Description of problem: In a quorate 3-node cluster, attempts to join the fence domain fail: [root@link-11 root]# cat /proc/cluster/nodes Node Votes Exp Sts Name 1 1 3 M link-10 2 1 3 M link-11 3 1 3 M link-12 [root@link-11 root]# fenced -D Command Line Arguments: name = default debug = 1 fenced: fence_domain_add: init_nodes ccs error -1 [root@link-11 root]# ccs_test connect ccs_connect failed: Connection refused [root@link-11 root]# pidof ccsd 3377 [root@link-11 root]# Version-Release number of selected component (if applicable): [root@link-11 root]# fenced -V fenced DEVEL.1090872651 (built Jul 26 2004 15:11:58) Copyright (C) Red Hat, Inc. 2004 All rights reserved. [root@link-11 root]# ccsd -V ccsd DEVEL.1090872650 (built Jul 26 2004 15:11:54) Copyright (C) Red Hat, Inc. 2004 All rights reserved. How reproducible: Steps to Reproduce: 1. 2. 3. Actual results: Expected results: Additional info:
Raising priority. This is a blocker for doing anything with a filesystem.
I can workaround this by running 'ccs_test connect force' on each node before attempting to join the fence domain.
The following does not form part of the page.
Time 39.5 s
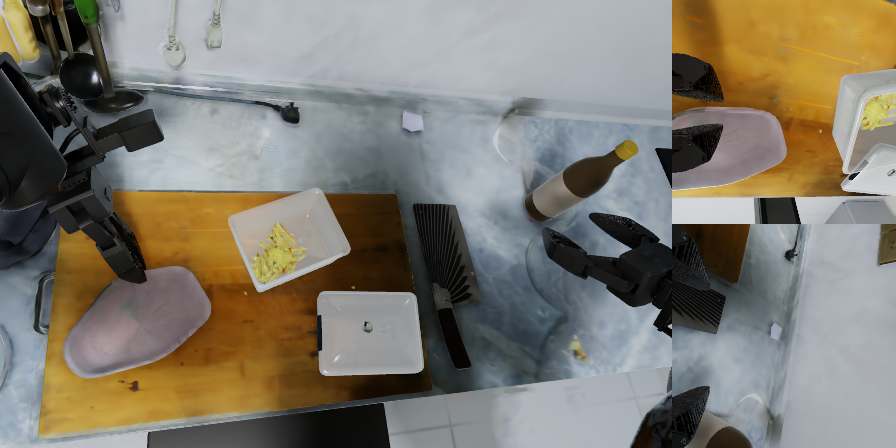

I was able to reproduce this by: 1. forming a quorate cluster 2. on a single node, do cman_tool leave; cman_tool join The descriptor held on the cluster manager was becoming invalid. Now I close the descriptor on cman shutdown and attempt to reconnect when it becomes available again. If this is truly the fix for the problem, it may also address bug 128569
Ok, I needed to do an FD_ZERO(&rset); before populating the variable. This appears to be what was causing this bug, as well as 128569
Works now.
Updating version to the right level in the defects. Sorry for the storm.